Tutto questo i nostri antenati l’avevano capito parecchio tempo fa.
Certamente non avrebbero saputo spiegare le reazioni chimiche e i processi microbiologici alla base delle loro scelte produttive, ma conoscevano le piante e discernevano le vigne buone da quelle ordinarie; l’osservazione, l’analisi dell’esperienza, l’attesa erano parte del loro corredo culturale, del loro tradizionale sapere.
E questo sapere a Menfi diventava, nelle case dove si faceva vino, il “vino di casa”. Così veniva chiamato il vino migliore, semplicemente, ed ogni casa aveva il proprio: erano vini tutti diversi, che evolvevano in maniera differente da casa a casa mantenendo però, nel tempo, una straordinaria riconoscibilità e coerenza.
Al “vino di casa” erano destinate le migliori botti, di dimensione generosa anche se non grandi quanto quelle di Marsala - quelle di mio nonno erano da quattro carretti, più o meno intorno a 20 quintali di uva. Al loro interno era conservata “la madre” di Inzolia, allevata in perpetuum e curata con grande attenzione perché da essa dipendeva la qualità e il carattere del vino che era il sigillo della casa: costituita dai sedimenti (le fecce fini diremmo oggi) di tante vendemmie, la madre era il cuore del vino stesso.

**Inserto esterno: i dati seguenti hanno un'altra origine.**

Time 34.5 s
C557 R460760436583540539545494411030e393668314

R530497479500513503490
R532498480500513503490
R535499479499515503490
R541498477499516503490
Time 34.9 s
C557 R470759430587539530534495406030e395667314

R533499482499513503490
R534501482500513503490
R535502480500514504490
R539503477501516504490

Da queste botti si spillava il vino delle occasioni, che erano tante: c’erano i compleanni e i battesimi, le nozze e gli anniversari, le schiticchiate di caccia e di vendemmia, il Santo patrono, le Pasque le Pasquette e i Carnevali, ed altro ancora. Bastavano per l’anno, ma non venivano mai svuotate oltre la metà, per non disturbare il lavoro della madre: a Natale si ricolmavano col vino nuovo, senza mai smuovere il fondo.
Il vino nuovo era l’Inzolia, sempre lei: al massimo si aggiungeva ogni tanto del Grecanico o del Catarratto, se si voleva un colore più intenso, o un po’ più di struttura. E questo vino, il “vino di casa”, era quello che oggi chiameremmo terroir.

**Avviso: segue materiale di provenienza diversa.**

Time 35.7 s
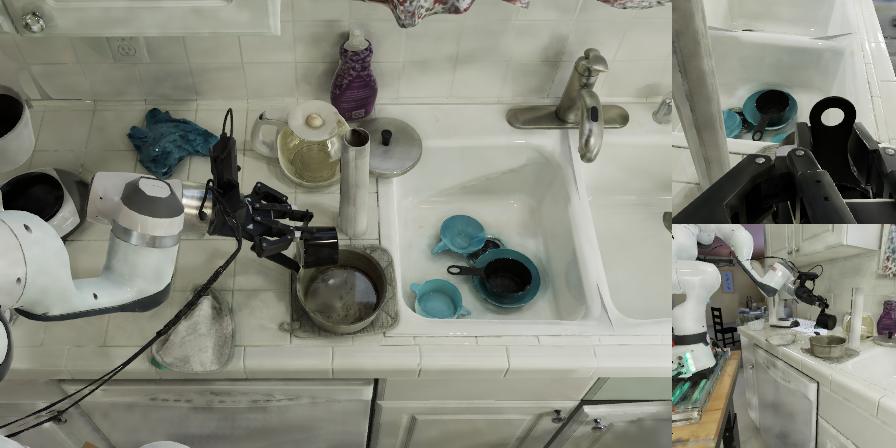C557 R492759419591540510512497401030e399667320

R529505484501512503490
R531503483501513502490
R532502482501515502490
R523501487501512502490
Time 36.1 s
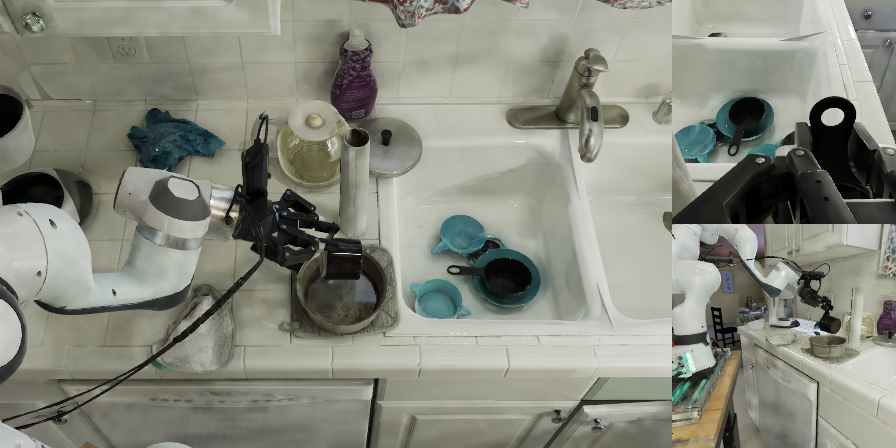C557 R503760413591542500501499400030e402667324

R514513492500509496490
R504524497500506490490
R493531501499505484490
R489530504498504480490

Poi ad un certo punto questi vini di casa abbiamo smesso di farli: abbiamo iniziato ad inseguire modelli produttivi di importazione, a piegarci a ciò che credevamo fossero “le richieste del mercato”, e ne abbiamo quasi perso la memoria.
Io ho voluto riprovarci, pensando a mio nonno e a mio padre dopo di lui. Ho iniziato una botte nel 2012, da cui ho prodotto due annate di Altrimenti, vino di casa, nel 2018 e nel 2021. Finora piccolissime quantità, poco meno di 300 bottiglie.
Il prossimo imbottigliamento, forse, fra qualche anno.